Denunciamos a mais grave e iminente ofensiva aos direitos dos povos indígenas desde a Constituição Federal de 1988, orquestrada pelos três Poderes da República em conluio com as oligarquias econômicas nacionais e internacionais, com o objetivo de usurpar e explorar nossos territórios tradicionais e destruir os bens naturais, essenciais para a preservação da vida e o bem estar da humanidade, bem como devastar o patrimônio sociocultural que milenarmente preservamos.

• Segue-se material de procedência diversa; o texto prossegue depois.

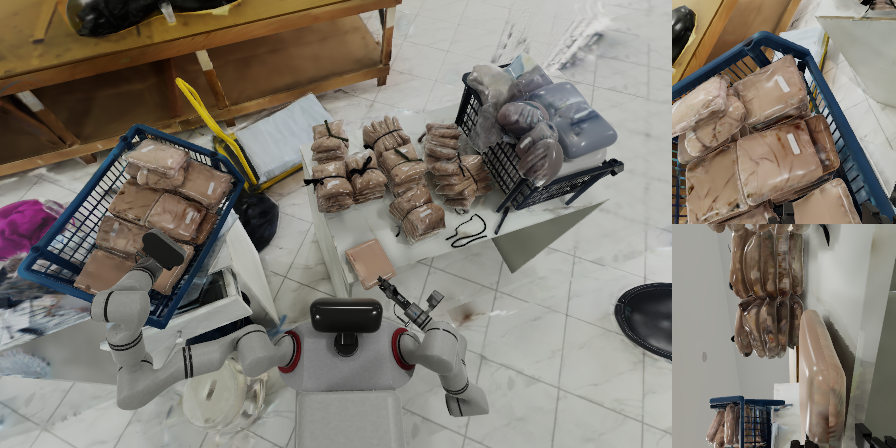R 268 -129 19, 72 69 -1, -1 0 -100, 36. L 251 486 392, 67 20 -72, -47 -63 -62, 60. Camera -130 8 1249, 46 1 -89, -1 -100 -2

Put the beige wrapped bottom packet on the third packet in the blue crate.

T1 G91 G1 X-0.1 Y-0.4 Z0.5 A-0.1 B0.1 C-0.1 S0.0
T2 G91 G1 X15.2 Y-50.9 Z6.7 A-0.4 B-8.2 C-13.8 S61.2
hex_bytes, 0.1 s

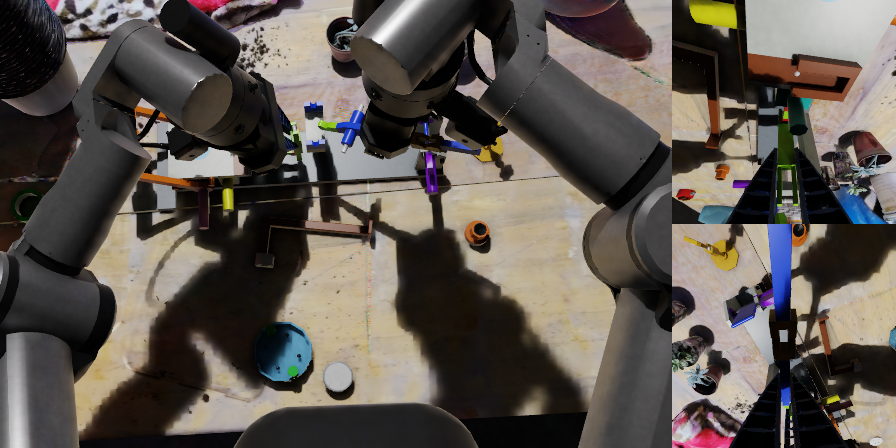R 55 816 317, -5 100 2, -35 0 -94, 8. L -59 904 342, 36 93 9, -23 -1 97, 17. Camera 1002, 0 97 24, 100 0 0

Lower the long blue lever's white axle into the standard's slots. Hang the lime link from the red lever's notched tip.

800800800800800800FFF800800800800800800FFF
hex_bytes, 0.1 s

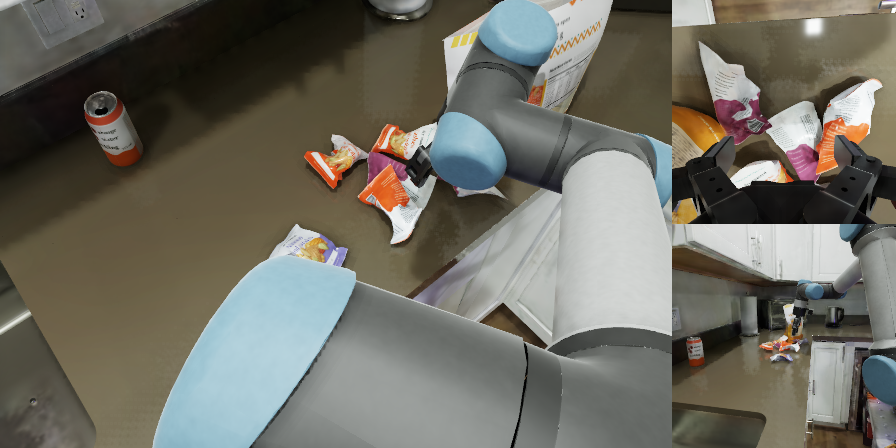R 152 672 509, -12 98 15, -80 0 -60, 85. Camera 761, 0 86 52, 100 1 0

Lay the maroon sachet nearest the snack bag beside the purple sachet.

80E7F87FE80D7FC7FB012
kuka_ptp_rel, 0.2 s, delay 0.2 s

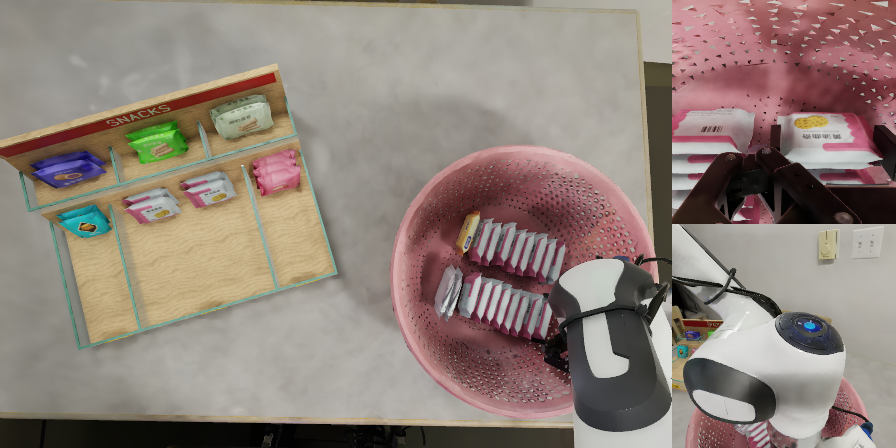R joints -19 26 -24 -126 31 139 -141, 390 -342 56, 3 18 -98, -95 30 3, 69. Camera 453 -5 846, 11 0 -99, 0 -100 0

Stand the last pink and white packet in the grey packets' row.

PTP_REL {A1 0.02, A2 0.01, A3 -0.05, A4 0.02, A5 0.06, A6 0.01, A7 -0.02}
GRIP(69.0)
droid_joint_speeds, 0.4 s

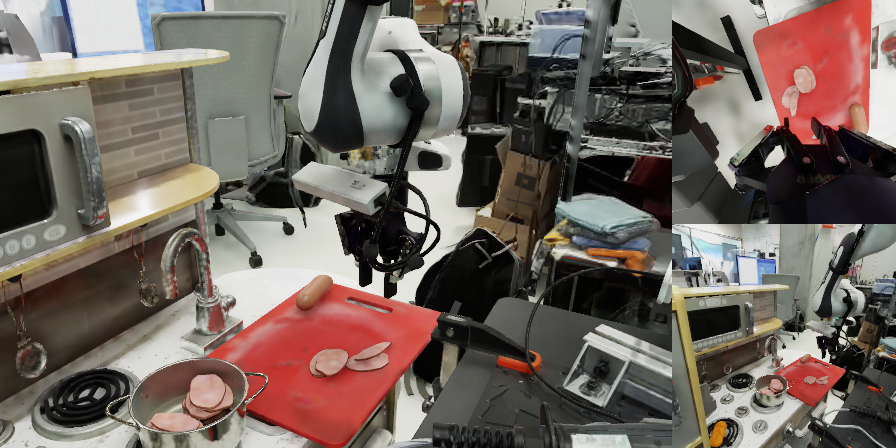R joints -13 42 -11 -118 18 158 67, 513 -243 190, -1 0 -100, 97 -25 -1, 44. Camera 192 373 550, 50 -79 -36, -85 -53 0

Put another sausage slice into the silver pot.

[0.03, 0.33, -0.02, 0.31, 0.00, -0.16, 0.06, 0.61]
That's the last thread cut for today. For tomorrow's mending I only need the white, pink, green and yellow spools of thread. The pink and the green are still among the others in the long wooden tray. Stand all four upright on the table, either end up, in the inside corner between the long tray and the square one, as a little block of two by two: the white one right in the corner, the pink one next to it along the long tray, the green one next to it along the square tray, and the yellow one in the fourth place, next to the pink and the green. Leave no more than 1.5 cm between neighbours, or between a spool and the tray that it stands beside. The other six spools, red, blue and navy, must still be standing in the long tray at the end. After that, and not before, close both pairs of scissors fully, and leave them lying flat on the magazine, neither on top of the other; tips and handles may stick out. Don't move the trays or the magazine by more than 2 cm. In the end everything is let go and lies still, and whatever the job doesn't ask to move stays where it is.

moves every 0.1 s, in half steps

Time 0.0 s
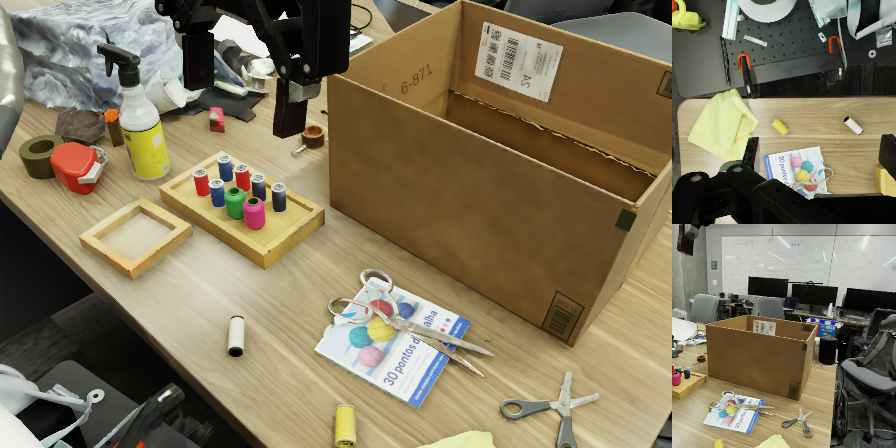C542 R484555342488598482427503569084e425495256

Desde que tomou o poder, o governo Michel Temer tem adotado graves medidas para desmantelar todas as políticas públicas voltadas a atender de forma diferenciada nossos povos, como o subsistema de saúde indígena, a educação escolar indígena e a identificação, demarcação, gestão e proteção das terras indígenas. Além disso, tem promovido o sucateamento dos já fragilizados órgãos públicos, com inaceitáveis cortes orçamentários e de recursos humanos na Fundação Nacional do Índio (Funai) e com nomeações de notórios inimigos dos povos indígenas para cargos de confiança, além de promover o retorno da política assimilacionista e tutelar adotada durante a ditadura militar, responsável pelo etnocídio e genocídio dos nossos povos, em direta afronta à nossa autonomia e dignidade, garantidos expressamente pela Lei Maior.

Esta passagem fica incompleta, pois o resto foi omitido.